反対に犬に常時先行を許し、犬の好き勝手な場所でマーキングや排泄をさせる飼い主は、大袈裟に言えば 「あなたがボスなのだから先に歩いて好きな場所でマーキングしなさい」 と促しているようなものだ。

散歩の折り返し地点など、多数の犬のサインポストになっている場所があったら、飼い主主導で匂いとりをさせ、マーキング後はやはり水をかけて洗い流しておく。犬の飼い主は犬の尿の匂いを嗅ぎなれているから、多少の尿臭も気にならないが、犬を飼っていない人にとって多数の犬がマーキングを繰り返す場所の悪臭ははた迷惑なだけだからだ。

ちなみに僕がなぜこんなに犬のマーキングにこだわるかというと、もう50年以上東京と言う都市部で犬を飼い続けているからだ。たとえば東京23区の区立公園の多くは「犬の散歩禁止」だ。これは多数の犬を連れた飼い主が公園に散歩にやってきて、あちこちにマーキングや糞の放置を繰り返したせいだという。犬の飼い主を続ける以上、犬を飼っていない人が感じる不快感にも十分配慮して散歩するのは当前だと僕は思う。

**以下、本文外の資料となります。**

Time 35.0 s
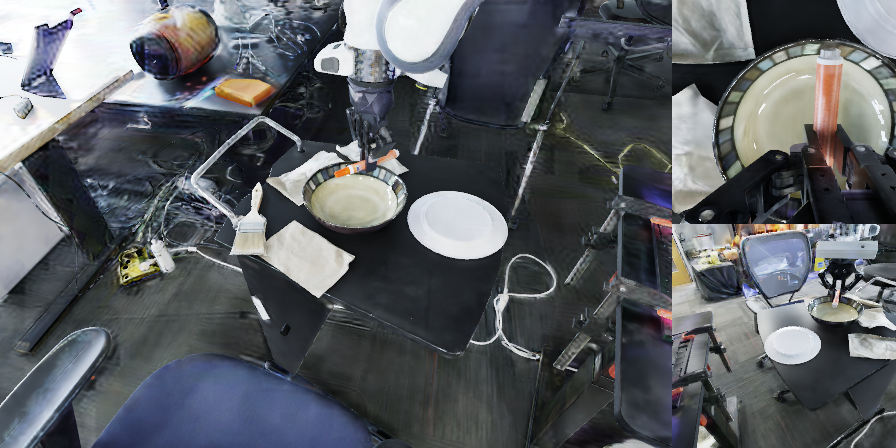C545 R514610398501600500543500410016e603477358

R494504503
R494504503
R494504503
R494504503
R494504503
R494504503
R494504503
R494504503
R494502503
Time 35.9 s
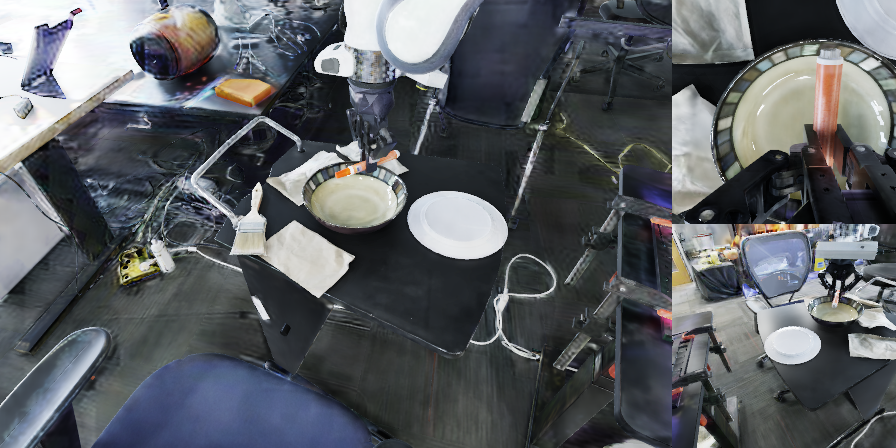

犬のマーキングは自然な欲求だから叶えてやりたいという気持ちもある。しかし多数の犬と人が暮らす都市部でそれをすべて許してしまえば、当然しっぺ返しをくらうことになる。家の近所だと目黒不動尊はとうとう犬をふくむペットの連れ込みが全面禁止になってしまった。日本は犬猫の飼養数が15歳以下の子供を上回るペット大国だ。そう犬の絶対数がともかく多いのだ。

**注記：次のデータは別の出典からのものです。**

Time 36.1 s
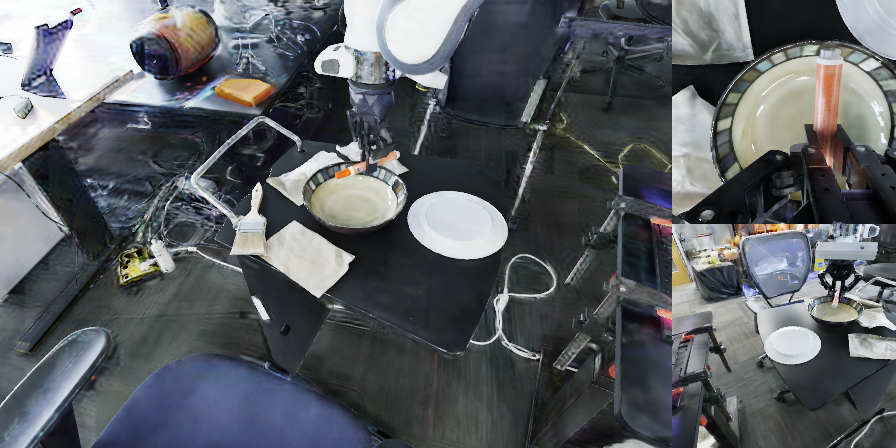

いずれにしても、犬と飼い主が行く散歩は、飼い主が感じる以上に犬にとって重要な行動なのだ。幼時から飼い主が出かけるあらゆる場所に犬を連れて行き、どこでも同じように犬の訓練を続けていけば、犬は幅広い環境に社会化され、どんな場所でもものおじなく礼儀正しく振舞えるようになる。

飼い主はその事を良く認識し、犬と行く散歩を、彼らとの関係を構築するまたとない機会と捉え、さらに問題行動改善の好機として役立てるべきだと僕は考えるわけだ。